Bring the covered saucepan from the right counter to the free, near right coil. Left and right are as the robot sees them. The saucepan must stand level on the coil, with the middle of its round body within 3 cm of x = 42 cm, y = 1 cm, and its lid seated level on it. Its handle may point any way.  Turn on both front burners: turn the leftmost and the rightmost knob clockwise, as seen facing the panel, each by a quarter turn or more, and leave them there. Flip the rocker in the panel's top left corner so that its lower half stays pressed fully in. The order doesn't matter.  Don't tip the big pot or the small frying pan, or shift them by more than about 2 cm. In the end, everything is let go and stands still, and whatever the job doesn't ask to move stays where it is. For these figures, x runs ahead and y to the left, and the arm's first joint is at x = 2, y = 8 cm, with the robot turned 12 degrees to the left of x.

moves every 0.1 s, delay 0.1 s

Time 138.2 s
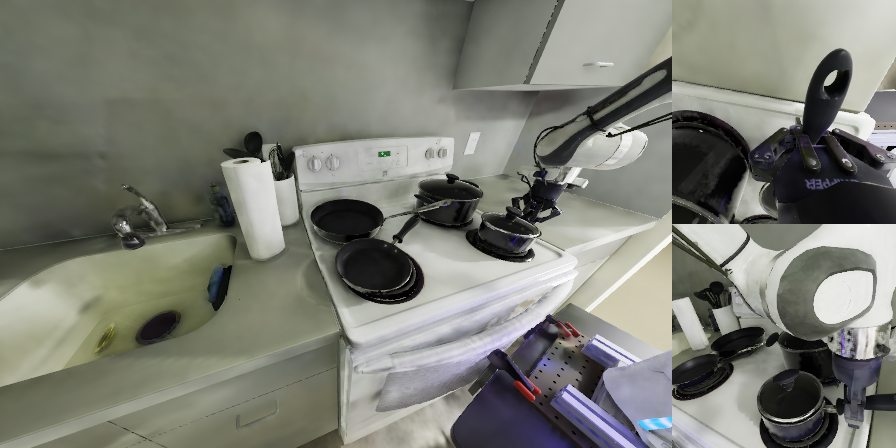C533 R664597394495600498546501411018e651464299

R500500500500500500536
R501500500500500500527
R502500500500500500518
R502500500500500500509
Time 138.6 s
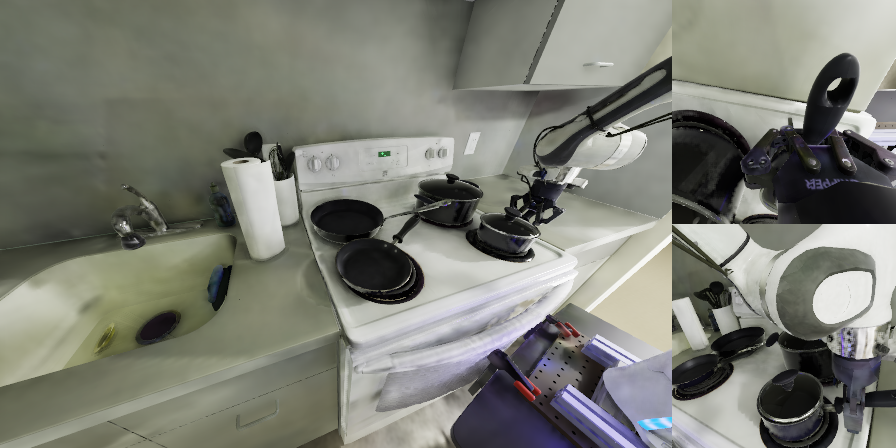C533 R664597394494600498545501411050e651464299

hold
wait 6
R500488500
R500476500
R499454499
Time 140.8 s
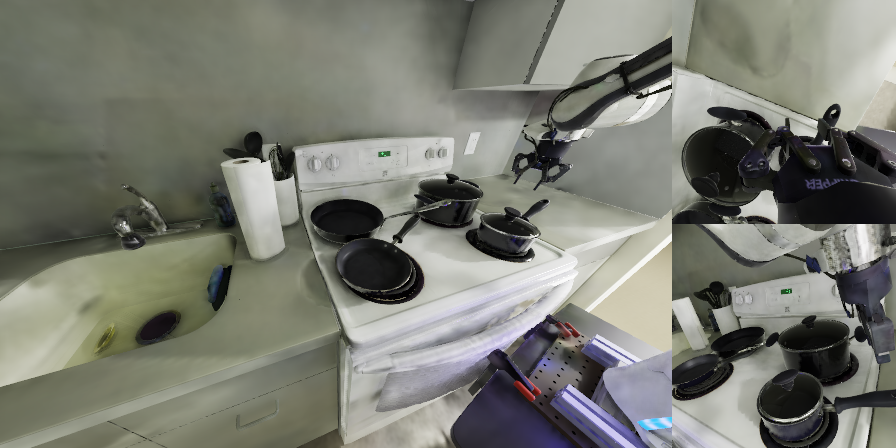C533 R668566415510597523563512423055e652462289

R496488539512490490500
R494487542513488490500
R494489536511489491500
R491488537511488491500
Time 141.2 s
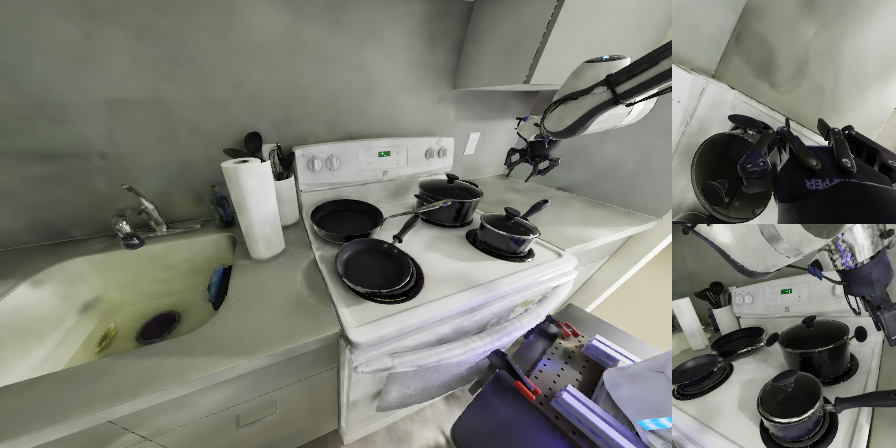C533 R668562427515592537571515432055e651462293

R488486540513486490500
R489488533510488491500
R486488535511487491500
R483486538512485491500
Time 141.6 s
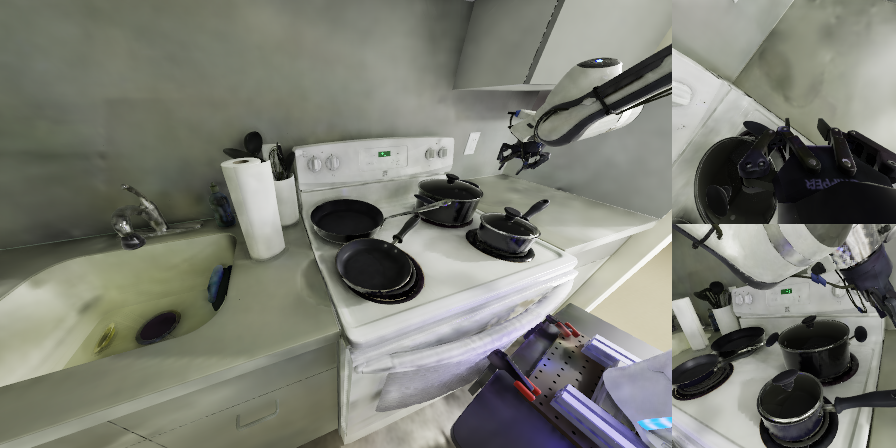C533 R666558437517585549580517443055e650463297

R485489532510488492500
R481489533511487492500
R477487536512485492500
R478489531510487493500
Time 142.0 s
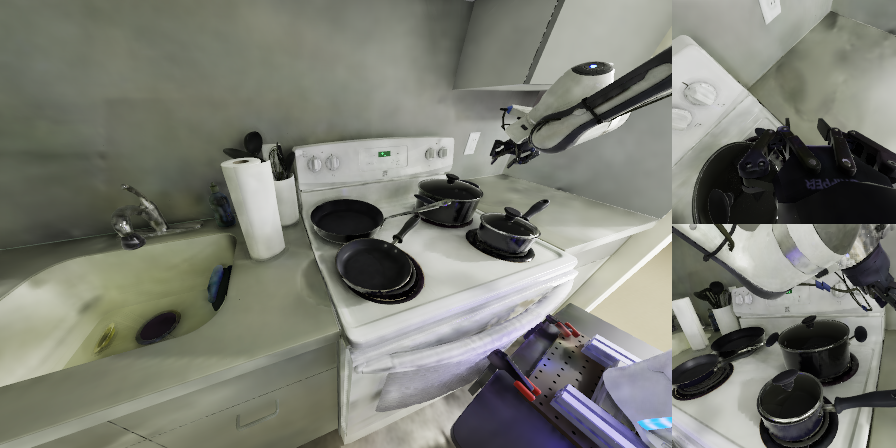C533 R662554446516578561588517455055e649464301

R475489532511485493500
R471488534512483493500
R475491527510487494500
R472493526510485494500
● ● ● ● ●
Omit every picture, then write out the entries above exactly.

Bring the covered saucepan from the right counter to the free, near right coil. Left and right are as the robot sees them. The saucepan must stand level on the coil, with the middle of its round body within 3 cm of x = 42 cm, y = 1 cm, and its lid seated level on it. Its handle may point any way.  Turn on both front burners: turn the leftmost and the rightmost knob clockwise, as seen facing the panel, each by a quarter turn or more, and leave them there. Flip the rocker in the panel's top left corner so that its lower half stays pressed fully in. The order doesn't matter.  Don't tip the big pot or the small frying pan, or shift them by more than about 2 cm. In the end, everything is let go and stands still, and whatever the job doesn't ask to move stays where it is. For these figures, x runs ahead and y to the left, and the arm's first joint is at x = 2, y = 8 cm, with the robot turned 12 degrees to the left of x.

moves every 0.1 s, delay 0.1 s

Time 138.2 s
C533 R664597394495600498546501411018e651464299

R500500500500500500536
R501500500500500500527
R502500500500500500518
R502500500500500500509
Time 138.6 s
C533 R664597394494600498545501411050e651464299

hold
wait 6
R500488500
R500476500
R499454499
Time 140.8 s
C533 R668566415510597523563512423055e652462289

R496488539512490490500
R494487542513488490500
R494489536511489491500
R491488537511488491500
Time 141.2 s
C533 R668562427515592537571515432055e651462293

R488486540513486490500
R489488533510488491500
R486488535511487491500
R483486538512485491500
Time 141.6 s
C533 R666558437517585549580517443055e650463297

R485489532510488492500
R481489533511487492500
R477487536512485492500
R478489531510487493500
Time 142.0 s
C533 R662554446516578561588517455055e649464301

R475489532511485493500
R471488534512483493500
R475491527510487494500
R472493526510485494500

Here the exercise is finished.